I don’t want to write tonight. I don’t want to write in the same way that sometimes I don’t want to go out and run. On those days, it’s usually a mile or two into the run that I realize lacing up is exactly what I needed. I have a feeling this is going to be very much the same way…
We have had a lot of joys over the last few months. Kortney and I have had countless moments where God moved one thing here and another thing there, and presto we’re standing there jaw-dropped in amazement. I like to share those times because I’m someone who tends to celebrate joys more than I do sorrows (I think most of us are that way, but we all know folks who are quite the opposite). Speaking of sorrows, I had someone who I respect quite a bit “challenge” me one time as he mentioned that my life looks pretty good, from afar. He’s kept up with things that I share on social media and he alluded to me only sharing the pretty stuff in my life (and he wasn’t just talking about my better half).
But life has a lot of downs, doesn’t it? And I know that people reading this will immediately go extreme and begin to worry about me, especially with a title like this post has… but I’m simply calling out that there are hard times in life. Beyond social media, you may know that I process things pretty heavily. I’m a thinker. When people talk to me about something serious or strategic, I usually just take it all in quietly (quite the opposite if you get me joking around). What I’m getting at in all of this rambling — and probably the reason I don’t speak about serious stuff unless I know exactly what I want to say — my knee-jerk response is to share the fun, the loving, the redemptive but to internalize the stuff that isn’t polished, the stuff that is gritty, or the stuff that is difficult to talk about. Well, I’m mentally stewing on something this week and it isn’t fun at all.
A friend of mine unexpectedly passed away a couple of days ago. I’m not able to share details, but two things I’m learning from this is the spontaneity and the finality of death. About a week ago, we went to lunch together and laughed as we exchanged stories about our lives and our jobs. And just a couple of days ago, we texted back and forth about social media marketing. And the next day after texting that I heard of her passing. I hate how final the news of her passing is and, though I don’t think I’d change anything about the last time that we spoke, I walked away from that lunch assuming we’d catch up again another day. Death is heartless.

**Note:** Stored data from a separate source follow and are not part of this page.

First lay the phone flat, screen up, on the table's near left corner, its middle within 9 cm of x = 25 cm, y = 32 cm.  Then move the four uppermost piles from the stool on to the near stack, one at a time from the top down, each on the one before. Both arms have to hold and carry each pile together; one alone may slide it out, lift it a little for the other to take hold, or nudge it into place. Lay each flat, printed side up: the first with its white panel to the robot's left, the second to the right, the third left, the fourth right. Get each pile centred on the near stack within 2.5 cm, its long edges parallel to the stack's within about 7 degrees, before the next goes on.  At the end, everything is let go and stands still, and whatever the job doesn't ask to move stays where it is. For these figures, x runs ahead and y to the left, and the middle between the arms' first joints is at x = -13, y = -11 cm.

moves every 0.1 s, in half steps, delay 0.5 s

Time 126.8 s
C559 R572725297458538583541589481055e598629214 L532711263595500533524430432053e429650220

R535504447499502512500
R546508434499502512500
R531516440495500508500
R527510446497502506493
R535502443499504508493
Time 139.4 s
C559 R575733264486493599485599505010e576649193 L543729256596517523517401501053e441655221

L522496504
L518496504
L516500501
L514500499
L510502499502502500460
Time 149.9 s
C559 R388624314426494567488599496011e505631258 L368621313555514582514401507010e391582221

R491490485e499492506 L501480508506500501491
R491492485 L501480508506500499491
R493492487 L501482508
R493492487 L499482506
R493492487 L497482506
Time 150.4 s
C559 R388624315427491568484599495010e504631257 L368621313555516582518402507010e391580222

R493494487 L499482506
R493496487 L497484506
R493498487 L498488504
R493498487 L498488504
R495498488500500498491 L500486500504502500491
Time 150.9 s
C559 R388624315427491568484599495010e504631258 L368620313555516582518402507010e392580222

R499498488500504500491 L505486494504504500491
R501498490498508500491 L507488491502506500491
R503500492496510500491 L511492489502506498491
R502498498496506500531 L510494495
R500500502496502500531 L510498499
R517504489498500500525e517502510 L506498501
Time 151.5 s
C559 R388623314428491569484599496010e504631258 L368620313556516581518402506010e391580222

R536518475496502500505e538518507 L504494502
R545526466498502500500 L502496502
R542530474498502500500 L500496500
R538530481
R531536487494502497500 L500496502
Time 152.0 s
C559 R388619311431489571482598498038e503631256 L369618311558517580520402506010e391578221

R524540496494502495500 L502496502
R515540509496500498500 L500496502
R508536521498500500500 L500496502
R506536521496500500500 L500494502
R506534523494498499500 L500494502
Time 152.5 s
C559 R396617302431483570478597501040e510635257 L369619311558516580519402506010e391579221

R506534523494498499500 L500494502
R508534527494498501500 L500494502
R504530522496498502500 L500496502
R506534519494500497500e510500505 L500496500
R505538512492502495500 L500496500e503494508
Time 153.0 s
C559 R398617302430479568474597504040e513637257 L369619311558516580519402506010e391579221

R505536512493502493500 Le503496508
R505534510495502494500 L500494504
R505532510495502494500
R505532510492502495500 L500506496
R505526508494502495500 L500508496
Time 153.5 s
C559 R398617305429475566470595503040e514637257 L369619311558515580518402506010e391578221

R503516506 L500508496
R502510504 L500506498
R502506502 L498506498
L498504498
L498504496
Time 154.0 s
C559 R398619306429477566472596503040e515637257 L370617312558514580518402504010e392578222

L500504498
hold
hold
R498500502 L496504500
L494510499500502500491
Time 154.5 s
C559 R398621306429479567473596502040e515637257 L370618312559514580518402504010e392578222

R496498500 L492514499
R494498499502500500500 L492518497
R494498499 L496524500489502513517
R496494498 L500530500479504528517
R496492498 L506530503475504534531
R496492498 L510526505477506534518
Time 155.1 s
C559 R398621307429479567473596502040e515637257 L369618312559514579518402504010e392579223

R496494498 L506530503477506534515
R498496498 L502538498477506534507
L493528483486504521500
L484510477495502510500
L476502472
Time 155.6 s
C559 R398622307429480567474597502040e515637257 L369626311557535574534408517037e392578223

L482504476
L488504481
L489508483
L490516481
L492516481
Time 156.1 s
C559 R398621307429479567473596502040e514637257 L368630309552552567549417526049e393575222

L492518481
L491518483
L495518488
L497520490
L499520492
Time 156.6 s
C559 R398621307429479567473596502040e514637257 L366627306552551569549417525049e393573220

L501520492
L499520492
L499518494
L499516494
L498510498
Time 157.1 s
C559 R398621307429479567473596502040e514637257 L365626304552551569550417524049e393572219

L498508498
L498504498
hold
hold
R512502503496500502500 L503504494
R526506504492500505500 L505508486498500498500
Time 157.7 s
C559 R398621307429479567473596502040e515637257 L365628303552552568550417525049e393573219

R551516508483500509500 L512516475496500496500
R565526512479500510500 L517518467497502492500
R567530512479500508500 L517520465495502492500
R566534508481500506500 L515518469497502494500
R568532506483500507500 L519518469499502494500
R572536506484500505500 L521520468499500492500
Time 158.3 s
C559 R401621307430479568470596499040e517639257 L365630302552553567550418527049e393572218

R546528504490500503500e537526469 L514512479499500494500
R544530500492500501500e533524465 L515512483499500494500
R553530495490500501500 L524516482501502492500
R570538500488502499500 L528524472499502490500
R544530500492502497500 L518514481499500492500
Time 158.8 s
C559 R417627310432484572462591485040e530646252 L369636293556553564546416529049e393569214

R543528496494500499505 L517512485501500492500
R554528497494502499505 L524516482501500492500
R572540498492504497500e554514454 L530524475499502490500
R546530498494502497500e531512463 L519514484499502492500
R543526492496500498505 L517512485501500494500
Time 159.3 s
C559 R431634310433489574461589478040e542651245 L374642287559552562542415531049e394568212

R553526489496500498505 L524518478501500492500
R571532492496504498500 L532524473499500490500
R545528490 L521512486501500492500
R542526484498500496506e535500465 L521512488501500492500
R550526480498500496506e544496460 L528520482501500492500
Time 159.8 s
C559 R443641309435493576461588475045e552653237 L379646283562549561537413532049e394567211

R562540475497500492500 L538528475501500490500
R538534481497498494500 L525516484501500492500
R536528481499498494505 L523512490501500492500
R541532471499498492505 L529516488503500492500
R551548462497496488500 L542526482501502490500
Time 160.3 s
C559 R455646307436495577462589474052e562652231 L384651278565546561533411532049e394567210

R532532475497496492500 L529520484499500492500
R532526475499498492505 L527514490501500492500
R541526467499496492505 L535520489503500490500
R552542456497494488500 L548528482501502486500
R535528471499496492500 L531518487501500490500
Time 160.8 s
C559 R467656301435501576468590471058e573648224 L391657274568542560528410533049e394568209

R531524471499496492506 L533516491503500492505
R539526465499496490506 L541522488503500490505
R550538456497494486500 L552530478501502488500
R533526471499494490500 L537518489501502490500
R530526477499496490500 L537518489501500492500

So while I apologize that this is a post weightier than others, I encourage you to not take for granted the times you see your friends, families, and loved ones. I’m as guilty as anyone but I beg you to put your phone down and listen when people are talking to you. Make time for others. And whether you’re spending time with your spouse, catching up with an old friend, or maybe even at work with new friends, challenge yourself to be in the moment as often as you can — life is made of moments.